The state of multiple threading in DataFrames.jl

By: Blog by Bogumił Kamiński

Re-posted from: https://bkamins.github.io/julialang/2021/08/13/threading.html

Introduction

One of the most frequent advanced questions related to DataFrames.jl
I get is about its support for multi-threaded operations.

In order to summarize the state of this topic in the manual of the
DataFrames.jl we will soon merge the #2823 PR that hopefully
clarifies this issue. This post is meant to accompany this PR with some examples
showing the performance of selected operations when multiple threads are used.

The post is divided into two sections. In the first one I describe cases in
which multi threading is used automatically. In the second I show the most
simple pattern of how the user can invoke multiple threads manually when using
the DataFrames.jl package.

In all comparisons I will show the timing of exactly the same operations when
one uses 1 thread vs 4 threads as this is something that I can comfortably test
on my laptop.

The post was tested under Julia 1.6.1, DataFrames.jl 1.2.2,
and BenchmarkTools.jl 1.1.1.

Automatic multi threading

In general, DataFrames.jl uses multiple threading automatically in selected
operations, provided that the data that we work with is large enough (for small
data usually the cost of managing multiple threads is too large to bring benefits).
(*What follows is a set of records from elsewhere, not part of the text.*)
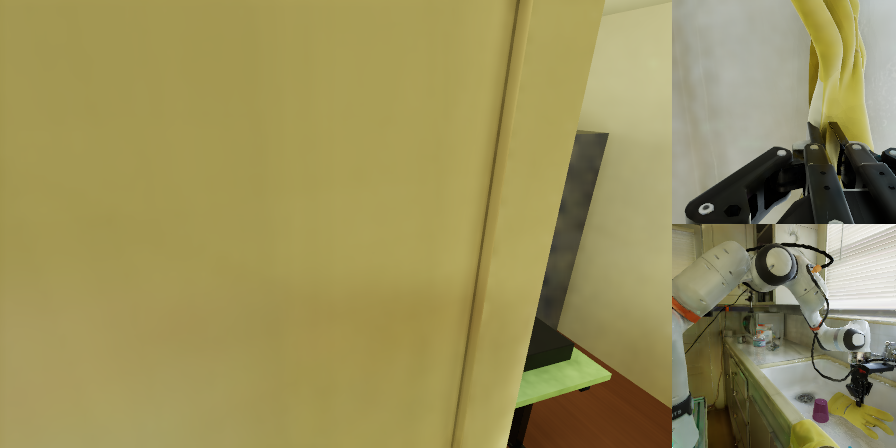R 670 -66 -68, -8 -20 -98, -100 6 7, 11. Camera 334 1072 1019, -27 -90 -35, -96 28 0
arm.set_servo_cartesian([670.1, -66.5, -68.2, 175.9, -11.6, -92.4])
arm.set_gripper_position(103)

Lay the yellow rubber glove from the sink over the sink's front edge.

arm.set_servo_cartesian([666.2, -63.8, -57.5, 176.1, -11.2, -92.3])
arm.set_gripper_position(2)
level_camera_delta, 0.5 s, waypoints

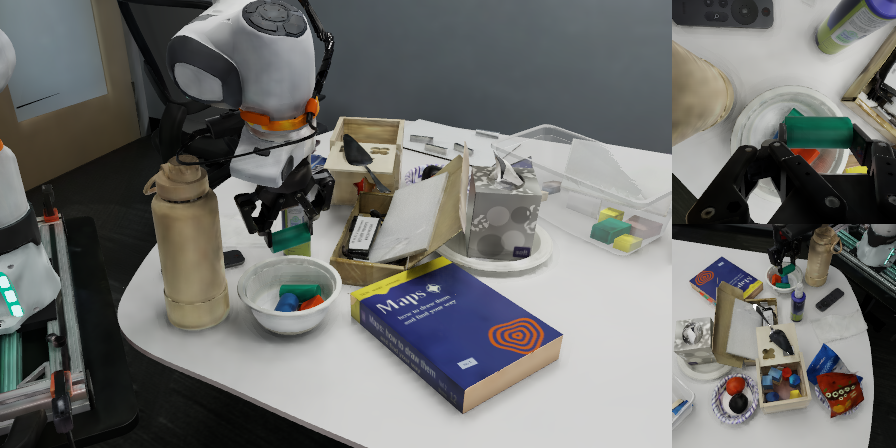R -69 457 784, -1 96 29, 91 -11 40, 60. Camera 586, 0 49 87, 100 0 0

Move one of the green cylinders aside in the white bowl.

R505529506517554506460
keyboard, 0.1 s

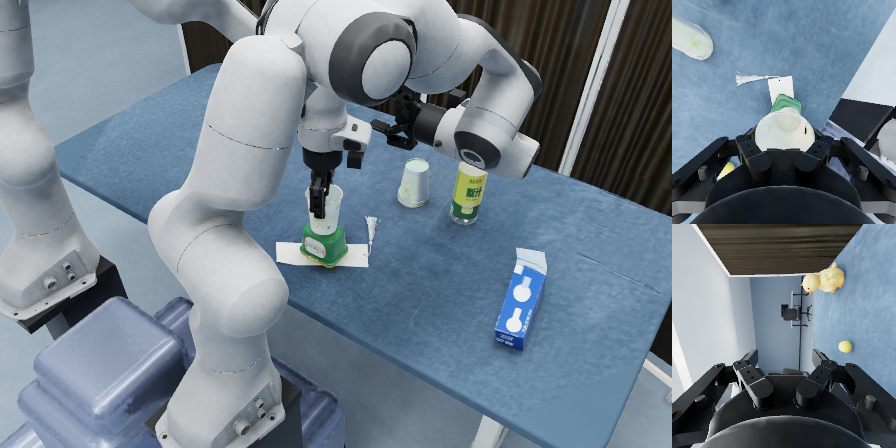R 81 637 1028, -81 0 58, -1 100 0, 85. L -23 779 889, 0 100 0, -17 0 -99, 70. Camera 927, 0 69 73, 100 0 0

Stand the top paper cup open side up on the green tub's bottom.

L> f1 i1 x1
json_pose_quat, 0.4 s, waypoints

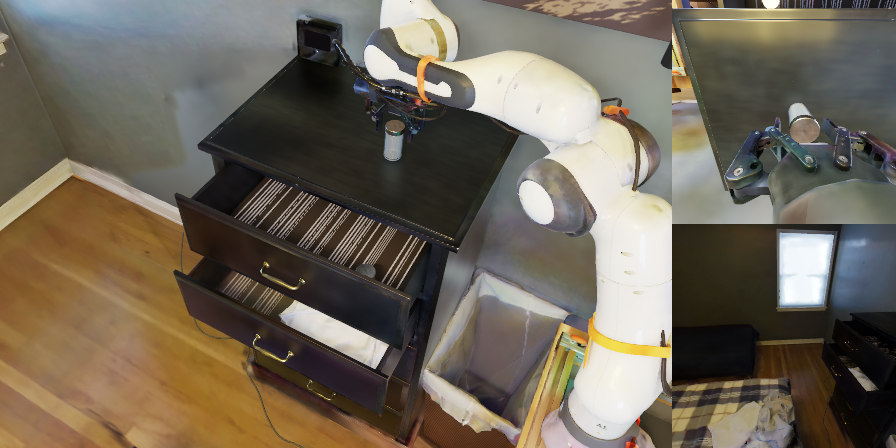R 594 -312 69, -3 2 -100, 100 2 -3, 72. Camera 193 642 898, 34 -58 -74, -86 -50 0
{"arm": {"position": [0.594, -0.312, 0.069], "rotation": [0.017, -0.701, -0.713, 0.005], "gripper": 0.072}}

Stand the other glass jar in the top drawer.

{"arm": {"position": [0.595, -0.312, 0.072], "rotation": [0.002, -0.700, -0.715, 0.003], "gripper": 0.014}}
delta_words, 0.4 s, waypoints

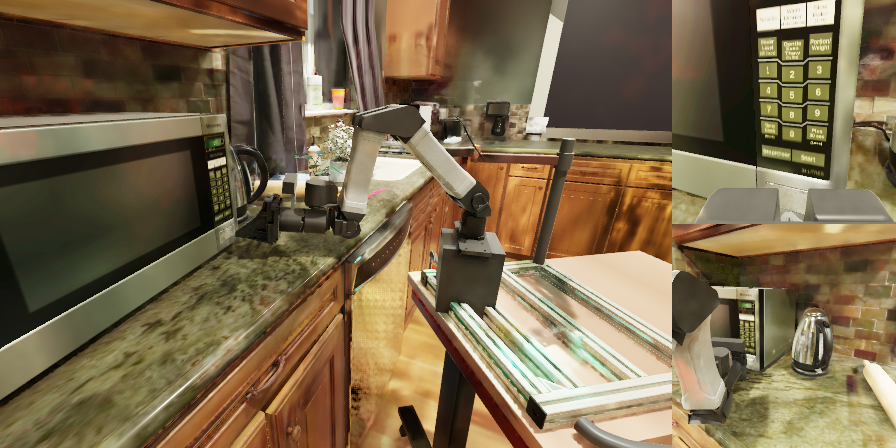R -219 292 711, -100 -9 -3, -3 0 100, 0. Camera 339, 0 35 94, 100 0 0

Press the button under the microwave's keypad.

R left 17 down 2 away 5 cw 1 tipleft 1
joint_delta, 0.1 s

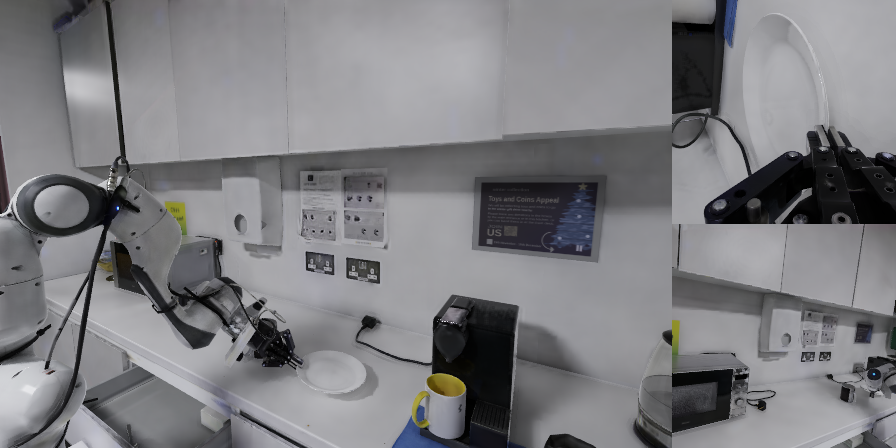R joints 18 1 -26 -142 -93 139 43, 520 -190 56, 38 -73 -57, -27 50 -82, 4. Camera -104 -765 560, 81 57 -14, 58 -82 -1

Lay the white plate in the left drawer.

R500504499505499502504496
In the comparison I show all scenarios that are listed in the #2823 PR on
a data frame that is large enough.

First start with a single thread (I started Julia just by writing julia in my
terminal):

julia> Threads.nthreads()
1

julia> using DataFrames

julia> using BenchmarkTools

julia> df = DataFrame(reshape(1:50_000_000, :, 25), :auto);

julia> df.id1 = repeat(1:10_000, 200);

julia> df.id2 = string.(df.id1);

julia> summary(df)
"2000000×27 DataFrame"

julia> @btime copy($df); # constructor
  36.997 ms (88 allocations: 411.99 MiB)

julia> @btime $df[1:2:end, :]; # indexing
  45.684 ms (117 allocations: 206.00 MiB)

julia> @btime groupby($df, :id1); # grouping on refs
  3.537 ms (109 allocations: 15.27 MiB)

julia> @btime groupby($df, :id2); # grouping on hash
  48.679 ms (61 allocations: 62.52 MiB)

julia> @btime innerjoin($df, $df, on=:x1, makeunique=true); # joining
  270.209 ms (937 allocations: 839.28 MiB)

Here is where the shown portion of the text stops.